Perception begins with activation of receptors in the eye, ear, skin, nose, mouth, and additional receptors inside the body. This activation results in electrical signals that are transmitted to the brain, where perception occurs. The task of the physiological approach to perception is to understand this process. The origins of the physiological approach can be traced back to the early philosophers and physicians. This entry covers this historical background, followed by consideration of stimuli for perception, receptor activity, and molecular processes, neural processing and neural responding, organization of sensory systems, the sensory code, making connections between physiology and perception, and how the physiological approach has been extended beyond “perception” to include recognition and action.

Historical Background

Early thinking about the physiology of the mind focused on determining the anatomical structures involved in the operation of the mind.

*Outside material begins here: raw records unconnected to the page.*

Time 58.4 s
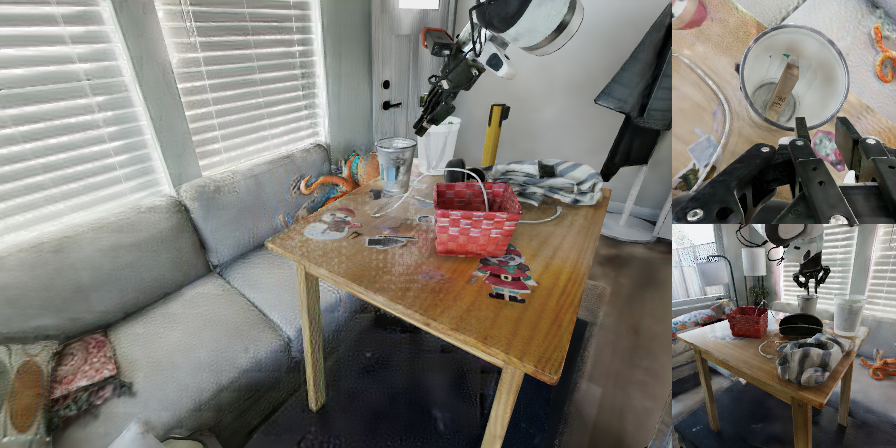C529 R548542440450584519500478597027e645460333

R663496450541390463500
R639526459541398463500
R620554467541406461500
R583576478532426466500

In the 4th century B.C.E., the philosopher Aristotle (384–322 B.C.E.) stated that the heart was the seat of the mind and the soul. The Greek physician Galen (ca. 130–200 C.E.) saw human health, thoughts, and emotions as being determined by four different “spirits” flowing from the ventricles—cavities in the center of the brain. This idea was accepted all the way through the Middle Ages and into the Renaissance in the 1500s and early 1600s. In the early 1630s, the philosopher Rene Descartes, although still accepting the idea of flowing spirits, specified the pineal gland, which was thought to be located over the ventricles, as the seat of the soul.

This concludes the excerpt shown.